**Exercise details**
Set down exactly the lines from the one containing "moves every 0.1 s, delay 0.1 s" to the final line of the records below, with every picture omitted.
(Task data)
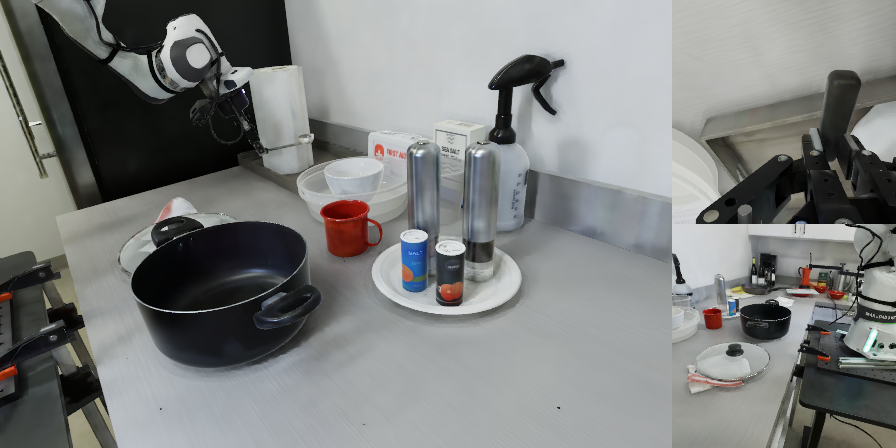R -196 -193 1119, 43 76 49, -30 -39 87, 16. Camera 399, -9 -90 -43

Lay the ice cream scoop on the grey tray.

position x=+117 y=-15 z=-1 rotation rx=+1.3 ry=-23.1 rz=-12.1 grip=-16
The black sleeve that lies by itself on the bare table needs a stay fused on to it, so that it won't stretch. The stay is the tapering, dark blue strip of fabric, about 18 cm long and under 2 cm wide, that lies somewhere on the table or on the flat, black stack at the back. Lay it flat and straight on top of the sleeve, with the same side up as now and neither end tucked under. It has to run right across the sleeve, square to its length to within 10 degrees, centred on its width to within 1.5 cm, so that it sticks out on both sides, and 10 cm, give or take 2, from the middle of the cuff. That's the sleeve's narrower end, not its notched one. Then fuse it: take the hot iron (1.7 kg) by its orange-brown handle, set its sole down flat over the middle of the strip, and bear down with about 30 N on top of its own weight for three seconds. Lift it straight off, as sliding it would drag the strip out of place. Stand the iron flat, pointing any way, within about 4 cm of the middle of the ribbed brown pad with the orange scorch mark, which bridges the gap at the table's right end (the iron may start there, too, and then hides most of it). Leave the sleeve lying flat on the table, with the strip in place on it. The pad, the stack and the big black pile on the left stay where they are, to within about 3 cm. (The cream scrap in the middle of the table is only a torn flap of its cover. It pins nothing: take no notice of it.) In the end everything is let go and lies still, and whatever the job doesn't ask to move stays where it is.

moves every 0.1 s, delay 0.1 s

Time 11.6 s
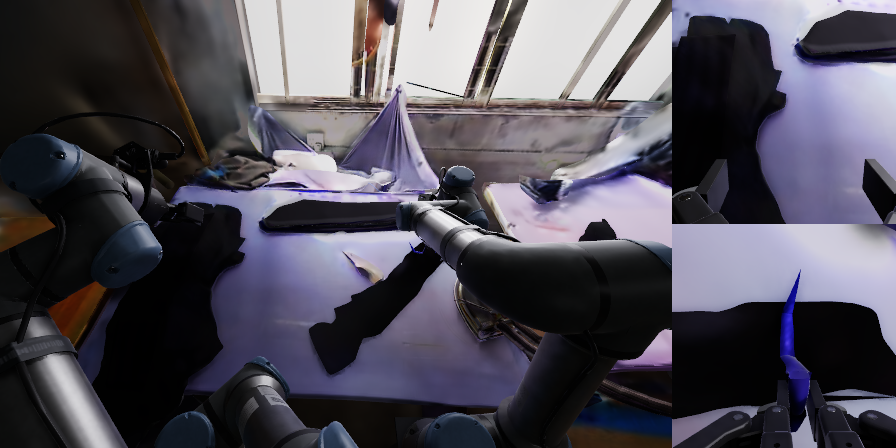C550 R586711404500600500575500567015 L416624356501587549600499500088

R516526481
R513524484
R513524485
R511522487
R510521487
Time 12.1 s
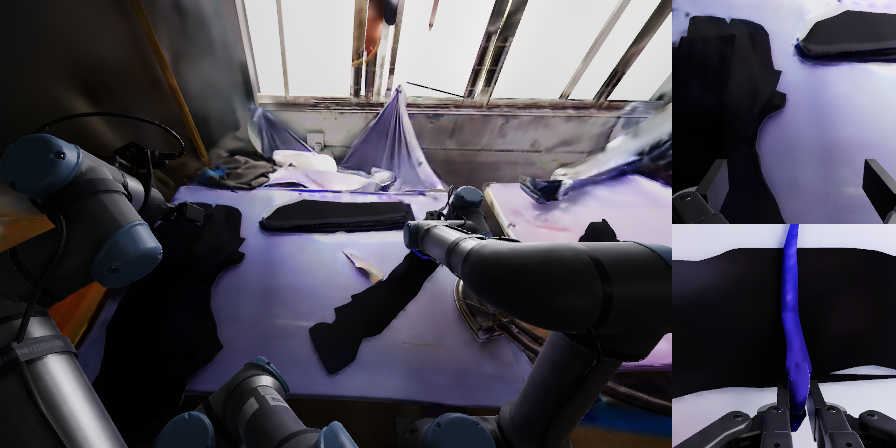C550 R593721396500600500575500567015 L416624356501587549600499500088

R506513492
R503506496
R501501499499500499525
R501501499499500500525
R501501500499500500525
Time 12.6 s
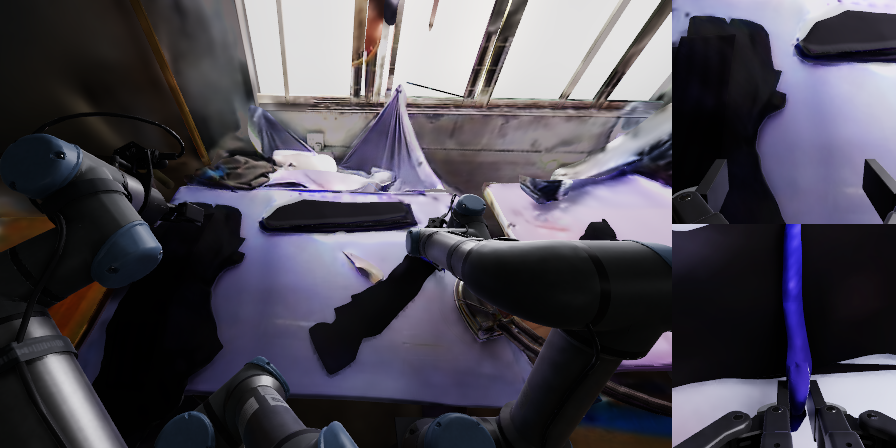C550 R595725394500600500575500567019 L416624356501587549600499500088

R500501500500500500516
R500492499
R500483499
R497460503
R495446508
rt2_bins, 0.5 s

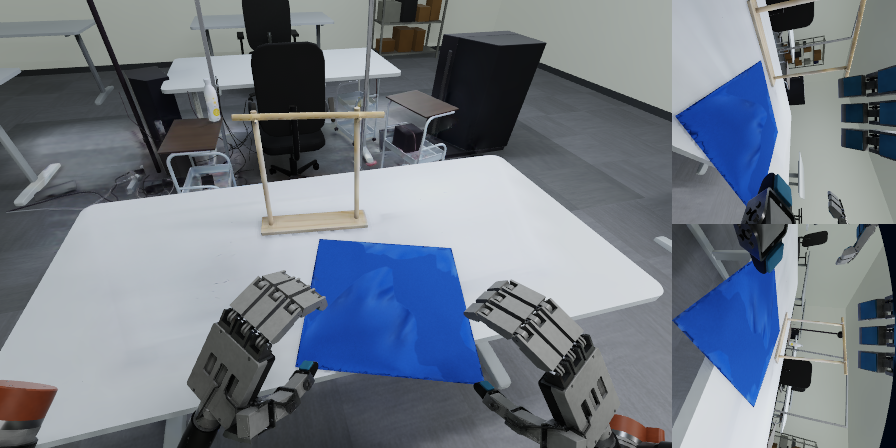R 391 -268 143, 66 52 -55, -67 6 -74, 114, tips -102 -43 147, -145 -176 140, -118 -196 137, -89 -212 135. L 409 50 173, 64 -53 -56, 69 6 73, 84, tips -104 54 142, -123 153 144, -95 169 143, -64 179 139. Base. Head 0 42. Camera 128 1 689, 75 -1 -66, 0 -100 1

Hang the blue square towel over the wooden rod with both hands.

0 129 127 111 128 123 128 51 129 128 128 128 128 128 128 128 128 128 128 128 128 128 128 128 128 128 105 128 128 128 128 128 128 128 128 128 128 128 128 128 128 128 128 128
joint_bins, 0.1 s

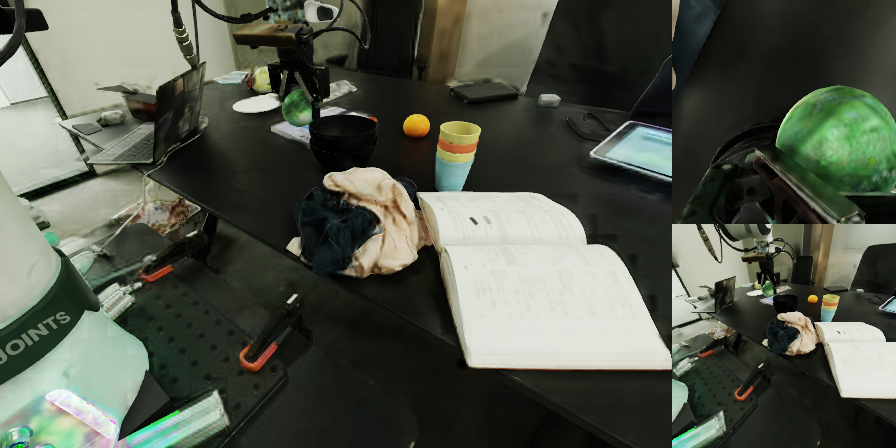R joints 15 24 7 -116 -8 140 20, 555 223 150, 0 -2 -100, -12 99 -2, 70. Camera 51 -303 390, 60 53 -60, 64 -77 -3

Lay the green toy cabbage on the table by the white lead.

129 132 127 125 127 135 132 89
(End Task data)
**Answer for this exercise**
moves every 0.1 s, delay 0.1 s

Time 11.6 s
C550 R586711404500600500575500567015 L416624356501587549600499500088

R516526481
R513524484
R513524485
R511522487
R510521487
Time 12.1 s
C550 R593721396500600500575500567015 L416624356501587549600499500088

R506513492
R503506496
R501501499499500499525
R501501499499500500525
R501501500499500500525
Time 12.6 s
C550 R595725394500600500575500567019 L416624356501587549600499500088

R500501500500500500516
R500492499
R500483499
R497460503
R495446508
rt2_bins, 0.5 s

R 391 -268 143, 66 52 -55, -67 6 -74, 114, tips -102 -43 147, -145 -176 140, -118 -196 137, -89 -212 135. L 409 50 173, 64 -53 -56, 69 6 73, 84, tips -104 54 142, -123 153 144, -95 169 143, -64 179 139. Base. Head 0 42. Camera 128 1 689, 75 -1 -66, 0 -100 1

Hang the blue square towel over the wooden rod with both hands.

0 129 127 111 128 123 128 51 129 128 128 128 128 128 128 128 128 128 128 128 128 128 128 128 128 128 105 128 128 128 128 128 128 128 128 128 128 128 128 128 128 128 128 128
joint_bins, 0.1 s

R joints 15 24 7 -116 -8 140 20, 555 223 150, 0 -2 -100, -12 99 -2, 70. Camera 51 -303 390, 60 53 -60, 64 -77 -3

Lay the green toy cabbage on the table by the white lead.

129 132 127 125 127 135 132 89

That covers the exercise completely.